Line 89: the role of lipid II has already been explained in line 81.

Line 100: TCS are predominantly found in prokaryotes (however, they are also found in archaea)

Line 111-113: the mentioning of PSMs as virulence factors regulated by agr would be useful here, since you refer to the pmt and PSMs later.

Line 118 please clarify that SaeRS is a TCS

Line 121: TSST-1; please don’t use unexplained abbreviations

Line 129: beta-defensins can also be produced by other cell types. But they are mainly produced by epithelial cells.

Line 130: here you use the name CAP18/LL37 later on you use LL37, please use always the same peptide name

Line 131: explain hBD3 and LL37

Line 132-135: could the authors please explain the mechanism of AMP repelling by the change in the surface charge in more detail or more clearly.  Also please refer to the nice Figure 1

Line 140: could you speculate on the mechanism of VraSR resistance to cellwall inhibitors.

Line 143: Are the other mentioned TCS not involved in bacteriocin resistance and only BraRS?

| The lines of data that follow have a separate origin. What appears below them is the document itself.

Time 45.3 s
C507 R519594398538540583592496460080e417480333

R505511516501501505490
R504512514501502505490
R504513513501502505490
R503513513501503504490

Line 185-191: Add a reference

Line 271: please modify the reference

Line 274: Hld is the gene name for the protein delta-toxin/delta-hemolysin. As the protein is transported, please refer to the protein name and not the gene name (please check this throughout the whole manuscript). PSMs are multiple peptides – please used the plural.

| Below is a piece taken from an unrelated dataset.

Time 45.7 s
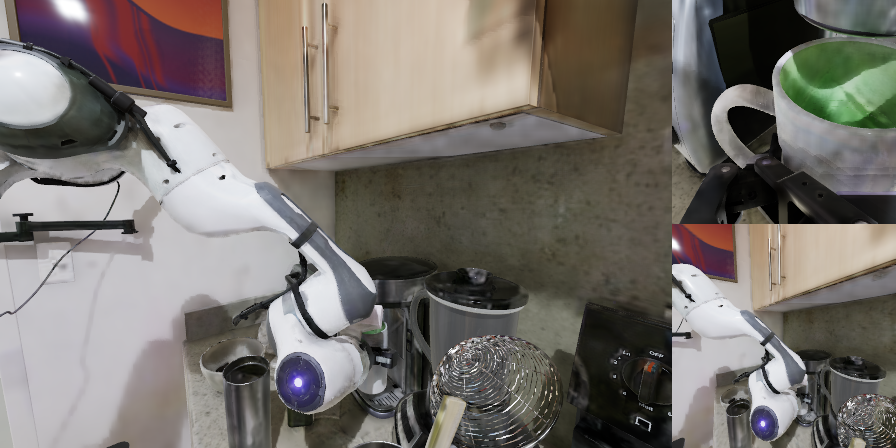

Line 275: PSMs are involved (plural)

Line 281-283: please add a reference to this speculation or speculate yourself

Line 295: how does an “unpredictable infectious disease” with a virus like SARS-CoV2 influence bacteriocidin resistance or are you referring to indirect AMP-resistance or antibiotic resistance? Please clarify your point.

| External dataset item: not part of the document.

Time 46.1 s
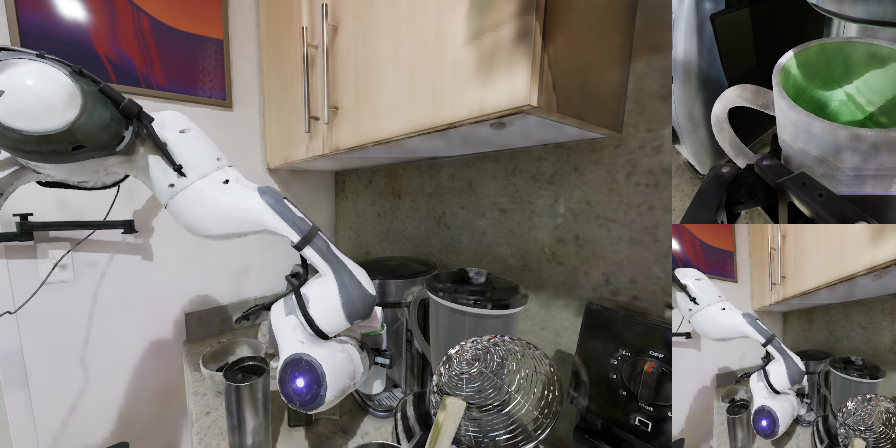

Line 297: explain the correlation with clinically used antibiotics. It is not clear how these observations have an effect on antibiotics (VraRS…)

Author Response

Please see the attachment.

Author Response File: Author Response.pdf

Reviewer 2 Report

It is a well written review article on the antibacterial peptides in S. aureus. It is timely too. One of the limitations of this review is that it focused only on MW2 strain. It could have reviewed the literature on USA300 strain as well.

Author Response

Please see the attachment.

Author Response File: Author Response.pdf

Reviewer 3 Report

The review paper by Kawada-Matsuo et al. tries to give an overview on antibacterial peptide resistance in Staphylococcus aureus.  Some interesting observations and connections are made, but the paper reads more like an extension of the group's primary journal articles rather than an all encompassing review.  A review article can cite one's own work, but one does not do so as directly as what was written in this review.  We did this and our lab did that is not the way to present your critical findings in a review format.  The emphasis of this review was on your own work and narrowed to a nisin resistance overview.  A more expansive review is needed that includes the contributions of several other labs.  Several papers germane to this topic were left off, including Du et al., 2020; Jensen et al., 2020; Alves et al., 2020; Randall et al., 2018; and Barbosa     et al., 2021.

Other comments:

1. Figure 2 was taken directly from other papers.  You should explain this in the Figure legend.
2. Species names are always italicized and the specific epithet is all lowercase.
3. Line 29  compromised hosts, such
4. Line 54 The qac genes.  The genes themselves are not resistance factors, rather, they encode factors.
5. Lines 64-66 Run-on sentence.
6. Line 58  What are "these agents"?
7. Line 100 Add a reference after bacteriocins
8. Line 115 rot gene
9. Lines 131-132 which possess a strong positive charge
10.  Table 2 legend   compared to seven staphylococcal species.
11. Line 181  S. aureus has several systems involved in resistance
12. Line 263 BraRS mutations
13. Line 264  highly resistant
14. Line 287  antibacterial AMPs

Author Response

Please see the attachment.

Author Response File: Author Response.pdf

Round 2

Reviewer 1 Report

In my opinion, all point have been addressed and the manuscript has been improved sufficiently. It is now a good review of the topic.

Reviewer 3 Report

The authors have addressed the concerns.